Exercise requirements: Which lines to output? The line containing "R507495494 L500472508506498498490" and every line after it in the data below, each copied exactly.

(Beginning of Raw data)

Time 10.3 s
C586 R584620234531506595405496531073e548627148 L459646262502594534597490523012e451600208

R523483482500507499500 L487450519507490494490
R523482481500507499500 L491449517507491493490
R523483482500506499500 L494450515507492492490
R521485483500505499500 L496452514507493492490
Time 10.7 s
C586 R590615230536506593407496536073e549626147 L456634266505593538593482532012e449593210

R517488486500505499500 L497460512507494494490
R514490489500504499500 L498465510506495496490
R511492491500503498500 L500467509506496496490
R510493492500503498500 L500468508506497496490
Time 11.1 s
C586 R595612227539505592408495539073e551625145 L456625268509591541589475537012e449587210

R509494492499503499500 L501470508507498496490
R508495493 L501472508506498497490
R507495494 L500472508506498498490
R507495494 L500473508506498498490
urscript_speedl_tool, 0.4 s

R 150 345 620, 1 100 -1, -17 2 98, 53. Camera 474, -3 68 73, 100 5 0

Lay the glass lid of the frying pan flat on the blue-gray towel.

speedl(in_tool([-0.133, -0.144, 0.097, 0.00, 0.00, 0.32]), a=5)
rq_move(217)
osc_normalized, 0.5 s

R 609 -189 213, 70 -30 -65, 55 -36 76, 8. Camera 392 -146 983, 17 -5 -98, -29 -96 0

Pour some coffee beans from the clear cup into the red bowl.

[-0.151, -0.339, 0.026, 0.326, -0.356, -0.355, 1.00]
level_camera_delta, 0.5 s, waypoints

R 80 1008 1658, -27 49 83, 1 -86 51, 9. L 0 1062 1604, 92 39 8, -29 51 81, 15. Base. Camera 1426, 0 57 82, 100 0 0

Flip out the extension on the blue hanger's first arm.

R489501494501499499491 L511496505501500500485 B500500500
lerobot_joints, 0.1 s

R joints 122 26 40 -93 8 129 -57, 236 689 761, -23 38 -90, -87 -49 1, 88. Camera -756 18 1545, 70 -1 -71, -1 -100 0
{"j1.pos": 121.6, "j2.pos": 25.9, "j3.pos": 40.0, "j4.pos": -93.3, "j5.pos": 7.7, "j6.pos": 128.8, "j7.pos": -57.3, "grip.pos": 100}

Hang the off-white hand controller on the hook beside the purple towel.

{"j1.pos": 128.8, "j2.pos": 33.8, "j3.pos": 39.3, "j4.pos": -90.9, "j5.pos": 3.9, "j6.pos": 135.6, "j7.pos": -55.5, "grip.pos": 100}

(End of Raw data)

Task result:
R507495494 L500472508506498498490
R507495494 L500473508506498498490
urscript_speedl_tool, 0.4 s

R 150 345 620, 1 100 -1, -17 2 98, 53. Camera 474, -3 68 73, 100 5 0

Lay the glass lid of the frying pan flat on the blue-gray towel.

speedl(in_tool([-0.133, -0.144, 0.097, 0.00, 0.00, 0.32]), a=5)
rq_move(217)
osc_normalized, 0.5 s

R 609 -189 213, 70 -30 -65, 55 -36 76, 8. Camera 392 -146 983, 17 -5 -98, -29 -96 0

Pour some coffee beans from the clear cup into the red bowl.

[-0.151, -0.339, 0.026, 0.326, -0.356, -0.355, 1.00]
level_camera_delta, 0.5 s, waypoints

R 80 1008 1658, -27 49 83, 1 -86 51, 9. L 0 1062 1604, 92 39 8, -29 51 81, 15. Base. Camera 1426, 0 57 82, 100 0 0

Flip out the extension on the blue hanger's first arm.

R489501494501499499491 L511496505501500500485 B500500500
lerobot_joints, 0.1 s

R joints 122 26 40 -93 8 129 -57, 236 689 761, -23 38 -90, -87 -49 1, 88. Camera -756 18 1545, 70 -1 -71, -1 -100 0
{"j1.pos": 121.6, "j2.pos": 25.9, "j3.pos": 40.0, "j4.pos": -93.3, "j5.pos": 7.7, "j6.pos": 128.8, "j7.pos": -57.3, "grip.pos": 100}

Hang the off-white hand controller on the hook beside the purple towel.

{"j1.pos": 128.8, "j2.pos": 33.8, "j3.pos": 39.3, "j4.pos": -90.9, "j5.pos": 3.9, "j6.pos": 135.6, "j7.pos": -55.5, "grip.pos": 100}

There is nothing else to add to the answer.